[The following is a parable; for those who don't know the definition of parable is a fictional story designed to impart some deeper truth beyond the story. Comment on the story after reading explaining how the story makes you feel.]
Not long ago, I heard a story of a Vietnamese leader of a city. His son was getting married and he wanted to throw a huge party for him. He owned a huge brewery, and gave his hired hands the day off to hand out invitations to all his friends and family.
The servants passed out over a thousand invitations, but the majority of them called and said they couldn’t make it. One of his servants was even mistreated by the people he invited. They began to beat him with a baseball bat.
The leader was so angry at the shame brought on his family that he called up one of the ruling military junta. He showed the junta the list of guests he had invited to the party and said he would provide $100 for each head brought to him dead. The city was in an uproar as the junta descended upon the city.
All of the thousand people on the list were found and brought out to the public square. Their families were forced to watch with their eyes open as the military shot them through the head and burned down their houses. All of them were found and the military junta made $100,000 in fees from the rich leader.

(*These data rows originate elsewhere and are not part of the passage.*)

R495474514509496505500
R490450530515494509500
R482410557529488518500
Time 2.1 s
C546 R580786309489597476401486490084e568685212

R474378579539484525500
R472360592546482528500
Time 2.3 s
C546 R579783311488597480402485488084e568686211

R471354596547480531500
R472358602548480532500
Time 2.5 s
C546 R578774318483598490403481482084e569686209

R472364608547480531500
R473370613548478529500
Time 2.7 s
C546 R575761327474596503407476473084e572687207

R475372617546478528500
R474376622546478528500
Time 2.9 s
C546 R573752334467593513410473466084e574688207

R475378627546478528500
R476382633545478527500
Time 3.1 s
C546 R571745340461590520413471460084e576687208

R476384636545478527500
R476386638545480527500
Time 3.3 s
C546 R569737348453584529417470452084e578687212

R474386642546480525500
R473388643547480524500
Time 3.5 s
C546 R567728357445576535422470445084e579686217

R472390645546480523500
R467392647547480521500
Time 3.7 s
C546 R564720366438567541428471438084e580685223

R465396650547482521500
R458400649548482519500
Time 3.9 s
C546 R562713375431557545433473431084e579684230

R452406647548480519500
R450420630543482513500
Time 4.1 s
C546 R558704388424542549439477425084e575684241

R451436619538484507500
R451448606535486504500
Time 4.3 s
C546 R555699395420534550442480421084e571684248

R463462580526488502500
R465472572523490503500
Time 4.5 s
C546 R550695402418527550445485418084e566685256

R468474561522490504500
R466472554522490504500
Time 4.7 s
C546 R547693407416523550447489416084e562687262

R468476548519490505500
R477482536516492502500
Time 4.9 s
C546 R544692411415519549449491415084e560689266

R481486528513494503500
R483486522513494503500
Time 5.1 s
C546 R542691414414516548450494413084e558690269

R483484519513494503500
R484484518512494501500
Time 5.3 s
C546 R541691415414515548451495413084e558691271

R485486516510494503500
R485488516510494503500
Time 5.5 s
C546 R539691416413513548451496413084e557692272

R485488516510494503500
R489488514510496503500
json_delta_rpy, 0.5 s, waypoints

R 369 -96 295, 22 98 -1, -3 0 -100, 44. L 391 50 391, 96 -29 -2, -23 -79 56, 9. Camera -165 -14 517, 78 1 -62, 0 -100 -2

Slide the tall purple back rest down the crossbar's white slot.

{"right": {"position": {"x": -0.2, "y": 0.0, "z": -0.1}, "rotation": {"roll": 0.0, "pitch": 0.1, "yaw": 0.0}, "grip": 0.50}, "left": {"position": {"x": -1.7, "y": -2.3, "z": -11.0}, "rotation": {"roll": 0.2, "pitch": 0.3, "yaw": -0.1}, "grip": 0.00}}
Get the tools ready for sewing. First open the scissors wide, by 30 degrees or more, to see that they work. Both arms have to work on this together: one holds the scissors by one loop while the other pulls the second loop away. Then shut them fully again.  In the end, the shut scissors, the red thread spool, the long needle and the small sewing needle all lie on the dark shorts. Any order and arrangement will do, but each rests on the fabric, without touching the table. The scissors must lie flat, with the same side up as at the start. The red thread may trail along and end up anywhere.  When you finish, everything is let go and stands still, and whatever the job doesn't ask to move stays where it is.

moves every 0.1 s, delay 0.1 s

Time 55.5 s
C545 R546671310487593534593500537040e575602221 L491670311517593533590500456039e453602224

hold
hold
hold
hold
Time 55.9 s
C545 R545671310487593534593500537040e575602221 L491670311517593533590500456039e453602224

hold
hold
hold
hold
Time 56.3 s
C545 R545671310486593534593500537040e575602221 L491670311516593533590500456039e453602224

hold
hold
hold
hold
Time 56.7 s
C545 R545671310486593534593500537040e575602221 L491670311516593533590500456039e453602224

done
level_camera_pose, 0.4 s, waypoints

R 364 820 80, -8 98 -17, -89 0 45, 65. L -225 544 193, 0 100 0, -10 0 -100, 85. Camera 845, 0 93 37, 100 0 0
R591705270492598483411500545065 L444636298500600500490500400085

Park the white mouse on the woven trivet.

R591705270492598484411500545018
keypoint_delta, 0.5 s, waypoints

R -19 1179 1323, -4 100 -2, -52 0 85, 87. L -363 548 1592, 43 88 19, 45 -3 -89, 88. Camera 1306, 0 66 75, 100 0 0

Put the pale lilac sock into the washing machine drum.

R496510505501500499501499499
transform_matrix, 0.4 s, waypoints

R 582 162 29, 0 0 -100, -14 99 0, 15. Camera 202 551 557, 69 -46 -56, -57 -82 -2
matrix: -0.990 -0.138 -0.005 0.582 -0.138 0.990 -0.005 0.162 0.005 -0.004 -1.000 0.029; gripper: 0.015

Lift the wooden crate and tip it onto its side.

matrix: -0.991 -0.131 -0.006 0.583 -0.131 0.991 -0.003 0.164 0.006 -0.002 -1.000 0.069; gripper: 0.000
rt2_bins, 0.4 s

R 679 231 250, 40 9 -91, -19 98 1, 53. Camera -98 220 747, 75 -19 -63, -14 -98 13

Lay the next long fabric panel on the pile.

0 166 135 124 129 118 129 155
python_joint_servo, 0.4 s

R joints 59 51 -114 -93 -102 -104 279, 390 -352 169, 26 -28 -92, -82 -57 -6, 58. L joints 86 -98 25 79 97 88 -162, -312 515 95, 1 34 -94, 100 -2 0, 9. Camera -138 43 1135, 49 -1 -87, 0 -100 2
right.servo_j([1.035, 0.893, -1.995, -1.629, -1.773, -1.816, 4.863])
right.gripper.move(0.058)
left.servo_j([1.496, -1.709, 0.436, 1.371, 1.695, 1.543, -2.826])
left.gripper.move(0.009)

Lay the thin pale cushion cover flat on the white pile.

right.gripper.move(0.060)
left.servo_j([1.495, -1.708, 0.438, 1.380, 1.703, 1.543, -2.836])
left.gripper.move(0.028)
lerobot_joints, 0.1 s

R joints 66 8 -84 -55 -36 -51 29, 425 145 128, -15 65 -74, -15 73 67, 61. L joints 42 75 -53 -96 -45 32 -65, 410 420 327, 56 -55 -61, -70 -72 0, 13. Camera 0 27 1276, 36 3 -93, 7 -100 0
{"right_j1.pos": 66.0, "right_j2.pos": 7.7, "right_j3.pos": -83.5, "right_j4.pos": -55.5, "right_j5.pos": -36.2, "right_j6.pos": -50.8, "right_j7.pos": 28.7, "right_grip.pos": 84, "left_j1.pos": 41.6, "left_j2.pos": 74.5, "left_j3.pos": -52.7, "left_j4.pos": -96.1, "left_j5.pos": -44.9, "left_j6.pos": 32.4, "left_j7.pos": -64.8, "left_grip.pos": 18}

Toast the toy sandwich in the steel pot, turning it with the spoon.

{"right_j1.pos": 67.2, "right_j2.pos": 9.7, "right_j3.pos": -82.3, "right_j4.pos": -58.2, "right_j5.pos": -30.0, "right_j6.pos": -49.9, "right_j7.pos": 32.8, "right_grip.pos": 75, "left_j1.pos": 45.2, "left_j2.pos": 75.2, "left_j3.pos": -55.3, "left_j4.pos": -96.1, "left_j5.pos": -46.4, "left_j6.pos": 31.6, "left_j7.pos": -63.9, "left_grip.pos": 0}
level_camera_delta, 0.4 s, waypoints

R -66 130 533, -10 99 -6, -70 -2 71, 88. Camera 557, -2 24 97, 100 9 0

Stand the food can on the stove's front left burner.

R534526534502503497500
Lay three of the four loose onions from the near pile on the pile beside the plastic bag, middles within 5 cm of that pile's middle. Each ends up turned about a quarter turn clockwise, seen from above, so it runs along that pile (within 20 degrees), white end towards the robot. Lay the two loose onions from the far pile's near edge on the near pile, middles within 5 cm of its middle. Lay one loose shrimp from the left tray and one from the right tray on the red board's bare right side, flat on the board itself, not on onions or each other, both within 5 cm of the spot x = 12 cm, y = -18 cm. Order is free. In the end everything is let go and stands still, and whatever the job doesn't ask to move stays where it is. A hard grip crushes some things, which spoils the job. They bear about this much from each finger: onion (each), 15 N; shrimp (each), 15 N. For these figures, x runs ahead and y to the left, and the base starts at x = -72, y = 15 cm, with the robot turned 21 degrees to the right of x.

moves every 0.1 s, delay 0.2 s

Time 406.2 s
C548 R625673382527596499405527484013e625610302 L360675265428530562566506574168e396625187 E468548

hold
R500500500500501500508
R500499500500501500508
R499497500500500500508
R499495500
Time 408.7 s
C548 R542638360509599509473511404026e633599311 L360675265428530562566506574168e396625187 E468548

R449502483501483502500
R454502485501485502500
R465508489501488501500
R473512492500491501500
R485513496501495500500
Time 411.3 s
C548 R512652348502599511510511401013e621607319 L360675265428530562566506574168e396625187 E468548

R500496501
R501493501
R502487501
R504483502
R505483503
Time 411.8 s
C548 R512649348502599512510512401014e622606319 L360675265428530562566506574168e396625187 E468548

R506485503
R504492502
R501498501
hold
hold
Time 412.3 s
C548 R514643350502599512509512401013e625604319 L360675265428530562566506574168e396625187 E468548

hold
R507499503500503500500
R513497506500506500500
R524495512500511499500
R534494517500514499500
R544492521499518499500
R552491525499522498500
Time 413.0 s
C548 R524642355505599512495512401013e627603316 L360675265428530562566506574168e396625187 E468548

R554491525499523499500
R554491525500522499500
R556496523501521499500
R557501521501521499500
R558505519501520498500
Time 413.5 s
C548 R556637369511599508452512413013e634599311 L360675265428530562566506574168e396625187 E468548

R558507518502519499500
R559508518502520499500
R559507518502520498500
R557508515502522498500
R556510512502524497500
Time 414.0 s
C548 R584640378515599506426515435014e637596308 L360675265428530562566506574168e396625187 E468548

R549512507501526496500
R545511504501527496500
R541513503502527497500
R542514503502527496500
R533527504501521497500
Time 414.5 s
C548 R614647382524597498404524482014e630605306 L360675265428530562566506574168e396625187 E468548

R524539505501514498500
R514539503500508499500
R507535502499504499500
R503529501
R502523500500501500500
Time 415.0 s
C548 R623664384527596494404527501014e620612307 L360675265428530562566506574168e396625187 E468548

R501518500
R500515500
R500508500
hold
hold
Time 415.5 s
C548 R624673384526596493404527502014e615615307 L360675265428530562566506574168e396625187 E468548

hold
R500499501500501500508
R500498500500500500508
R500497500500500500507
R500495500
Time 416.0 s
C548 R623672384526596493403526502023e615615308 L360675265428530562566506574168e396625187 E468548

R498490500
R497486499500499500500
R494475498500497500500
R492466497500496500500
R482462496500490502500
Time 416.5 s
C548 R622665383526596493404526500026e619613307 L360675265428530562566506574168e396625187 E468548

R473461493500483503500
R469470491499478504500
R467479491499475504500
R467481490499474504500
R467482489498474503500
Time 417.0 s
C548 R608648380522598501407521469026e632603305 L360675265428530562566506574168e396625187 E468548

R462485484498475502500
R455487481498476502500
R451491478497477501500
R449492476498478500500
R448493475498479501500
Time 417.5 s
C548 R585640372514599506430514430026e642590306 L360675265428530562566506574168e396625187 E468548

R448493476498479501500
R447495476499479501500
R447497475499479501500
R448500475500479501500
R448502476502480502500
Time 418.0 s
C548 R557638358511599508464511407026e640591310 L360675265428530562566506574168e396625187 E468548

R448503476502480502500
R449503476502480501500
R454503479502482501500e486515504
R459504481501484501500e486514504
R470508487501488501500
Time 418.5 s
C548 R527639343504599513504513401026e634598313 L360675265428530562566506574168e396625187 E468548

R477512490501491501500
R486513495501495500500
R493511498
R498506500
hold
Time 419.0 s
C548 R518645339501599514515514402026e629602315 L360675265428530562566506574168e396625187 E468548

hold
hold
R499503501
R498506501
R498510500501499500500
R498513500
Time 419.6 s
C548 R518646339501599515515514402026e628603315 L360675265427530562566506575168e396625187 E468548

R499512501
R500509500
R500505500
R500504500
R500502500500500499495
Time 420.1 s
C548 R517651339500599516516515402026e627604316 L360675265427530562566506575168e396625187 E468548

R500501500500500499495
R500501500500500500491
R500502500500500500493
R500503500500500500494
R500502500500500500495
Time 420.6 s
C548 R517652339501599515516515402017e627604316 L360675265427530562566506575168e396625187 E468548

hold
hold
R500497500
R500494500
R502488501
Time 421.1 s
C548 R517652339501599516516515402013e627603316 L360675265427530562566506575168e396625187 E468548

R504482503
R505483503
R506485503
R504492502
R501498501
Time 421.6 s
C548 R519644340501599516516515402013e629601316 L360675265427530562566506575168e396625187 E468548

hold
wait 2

“I will show them how it feels to be rejected and truly shamed,” the leader replied after he had given the junta their pay. “I will bring in the disgraced and the downtrodden. They will come to my son’s wedding and then all those who should have come, but didn’t, will be left outside in the cold.”
And it was so.
The servants brought the homeless, the destitute, and the sick to his son’s wedding. One woman was angered to see that the leader of the city had brought a convicted rapist into the party and a convicted drug dealer. He opened up the jails and let the worst criminals, the ones who had raped and sexually abused children, sit in the front row. This was the way of the leader of the city. They had all been given the best clothes to wear, no matter what they had done.
Suddenly, however, he noticed that one man was still dressed in filthy clothes.
“What are you doing here?” the leader of the city asked.
The man said nothing.
“You dare to come into my son’s wedding without proper attire? Get OUT!”
And at that the servants grabbed him and through him out into the cold.
This is like the kingdom of heaven.
He who has ears to hear, let him hear.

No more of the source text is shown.